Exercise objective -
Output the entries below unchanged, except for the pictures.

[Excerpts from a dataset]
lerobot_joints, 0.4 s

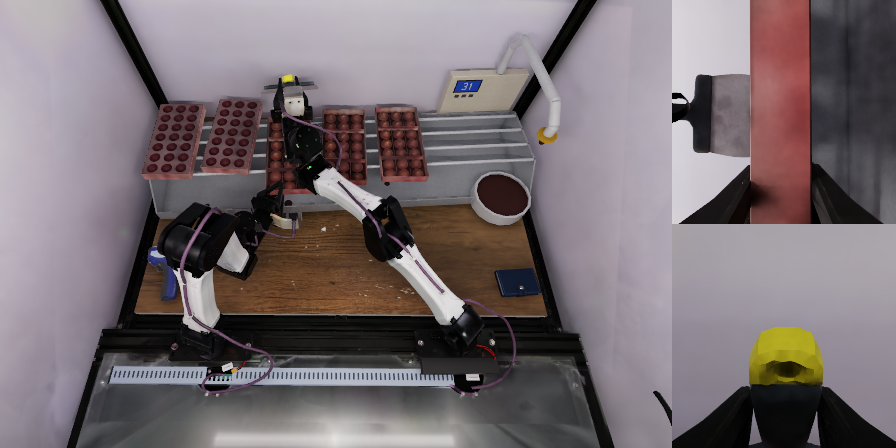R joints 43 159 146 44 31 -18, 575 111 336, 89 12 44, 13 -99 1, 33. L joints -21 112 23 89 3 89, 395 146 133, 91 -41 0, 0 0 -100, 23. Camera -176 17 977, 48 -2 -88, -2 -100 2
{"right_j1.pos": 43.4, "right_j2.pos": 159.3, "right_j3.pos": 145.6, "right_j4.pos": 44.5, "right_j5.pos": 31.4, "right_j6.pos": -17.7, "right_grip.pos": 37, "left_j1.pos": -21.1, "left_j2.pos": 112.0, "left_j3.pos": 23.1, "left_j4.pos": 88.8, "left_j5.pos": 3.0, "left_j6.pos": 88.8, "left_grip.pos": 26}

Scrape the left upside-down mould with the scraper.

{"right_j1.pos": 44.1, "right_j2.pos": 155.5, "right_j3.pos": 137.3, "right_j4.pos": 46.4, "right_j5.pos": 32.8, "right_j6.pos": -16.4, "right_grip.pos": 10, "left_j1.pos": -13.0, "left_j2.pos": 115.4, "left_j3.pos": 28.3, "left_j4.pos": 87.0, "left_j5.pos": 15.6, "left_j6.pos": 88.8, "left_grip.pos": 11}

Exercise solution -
lerobot_joints, 0.4 s

R joints 43 159 146 44 31 -18, 575 111 336, 89 12 44, 13 -99 1, 33. L joints -21 112 23 89 3 89, 395 146 133, 91 -41 0, 0 0 -100, 23. Camera -176 17 977, 48 -2 -88, -2 -100 2
{"right_j1.pos": 43.4, "right_j2.pos": 159.3, "right_j3.pos": 145.6, "right_j4.pos": 44.5, "right_j5.pos": 31.4, "right_j6.pos": -17.7, "right_grip.pos": 37, "left_j1.pos": -21.1, "left_j2.pos": 112.0, "left_j3.pos": 23.1, "left_j4.pos": 88.8, "left_j5.pos": 3.0, "left_j6.pos": 88.8, "left_grip.pos": 26}

Scrape the left upside-down mould with the scraper.

{"right_j1.pos": 44.1, "right_j2.pos": 155.5, "right_j3.pos": 137.3, "right_j4.pos": 46.4, "right_j5.pos": 32.8, "right_j6.pos": -16.4, "right_grip.pos": 10, "left_j1.pos": -13.0, "left_j2.pos": 115.4, "left_j3.pos": 28.3, "left_j4.pos": 87.0, "left_j5.pos": 15.6, "left_j6.pos": 88.8, "left_grip.pos": 11}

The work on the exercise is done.